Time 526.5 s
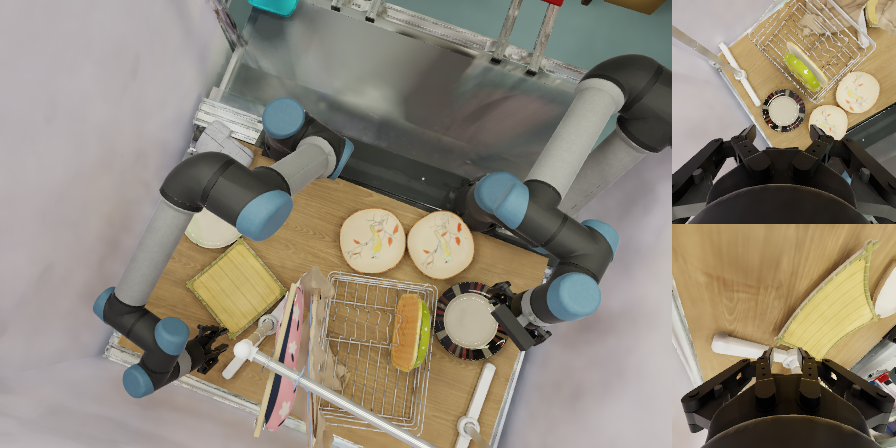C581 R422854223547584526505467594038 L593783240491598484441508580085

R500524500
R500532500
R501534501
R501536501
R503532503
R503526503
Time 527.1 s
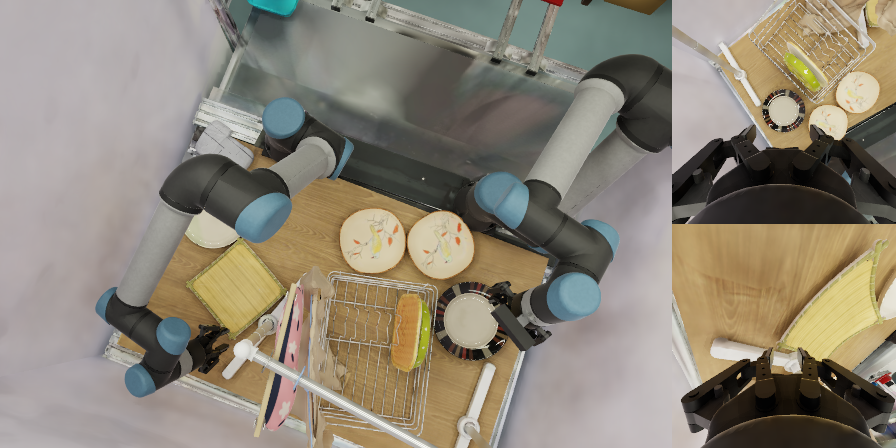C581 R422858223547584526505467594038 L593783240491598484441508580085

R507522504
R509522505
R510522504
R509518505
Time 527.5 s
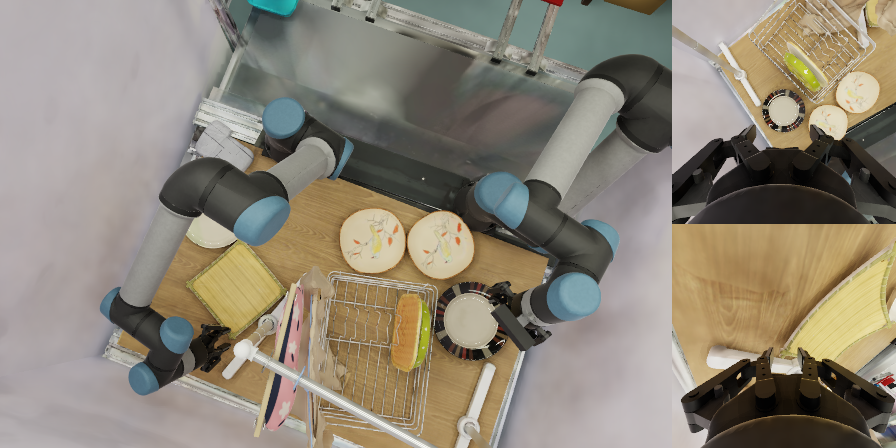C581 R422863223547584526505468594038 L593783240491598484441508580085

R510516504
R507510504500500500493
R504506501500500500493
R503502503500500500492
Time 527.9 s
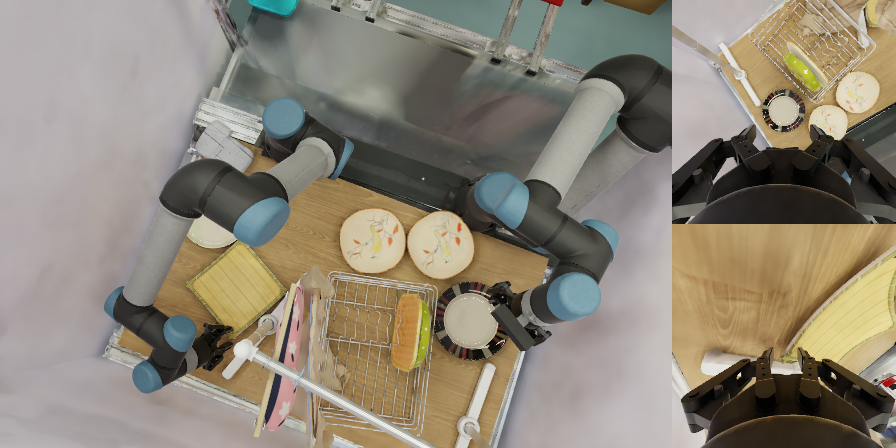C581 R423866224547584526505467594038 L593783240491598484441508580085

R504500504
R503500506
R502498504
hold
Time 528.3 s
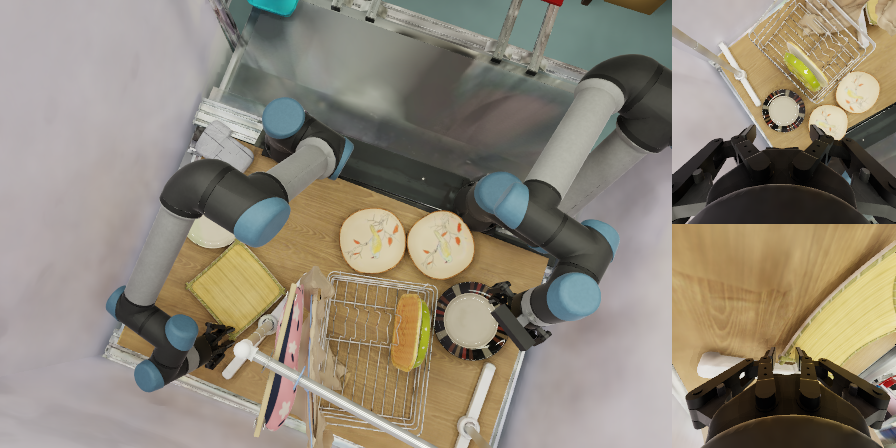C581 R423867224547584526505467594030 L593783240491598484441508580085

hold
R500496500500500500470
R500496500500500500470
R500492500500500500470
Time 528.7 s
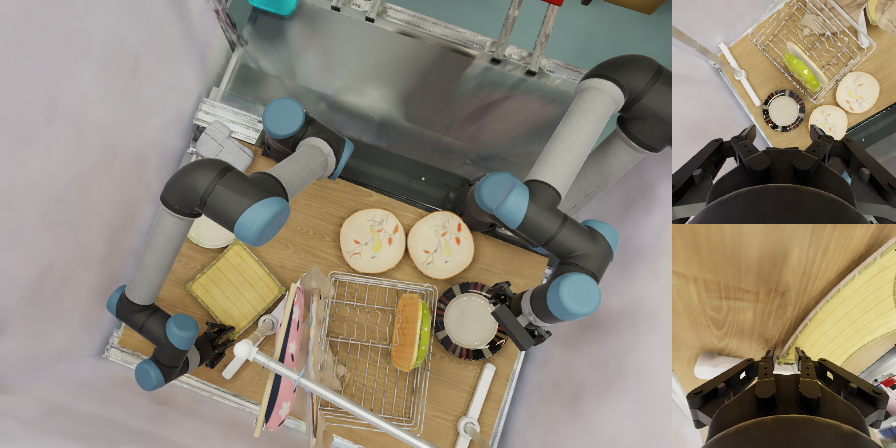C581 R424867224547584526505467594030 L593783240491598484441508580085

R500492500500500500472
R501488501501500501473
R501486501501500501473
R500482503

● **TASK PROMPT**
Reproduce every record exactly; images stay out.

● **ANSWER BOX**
Time 526.5 s
C581 R422854223547584526505467594038 L593783240491598484441508580085

R500524500
R500532500
R501534501
R501536501
R503532503
R503526503
Time 527.1 s
C581 R422858223547584526505467594038 L593783240491598484441508580085

R507522504
R509522505
R510522504
R509518505
Time 527.5 s
C581 R422863223547584526505468594038 L593783240491598484441508580085

R510516504
R507510504500500500493
R504506501500500500493
R503502503500500500492
Time 527.9 s
C581 R423866224547584526505467594038 L593783240491598484441508580085

R504500504
R503500506
R502498504
hold
Time 528.3 s
C581 R423867224547584526505467594030 L593783240491598484441508580085

hold
R500496500500500500470
R500496500500500500470
R500492500500500500470
Time 528.7 s
C581 R424867224547584526505467594030 L593783240491598484441508580085

R500492500500500500472
R501488501501500501473
R501486501501500501473
R500482503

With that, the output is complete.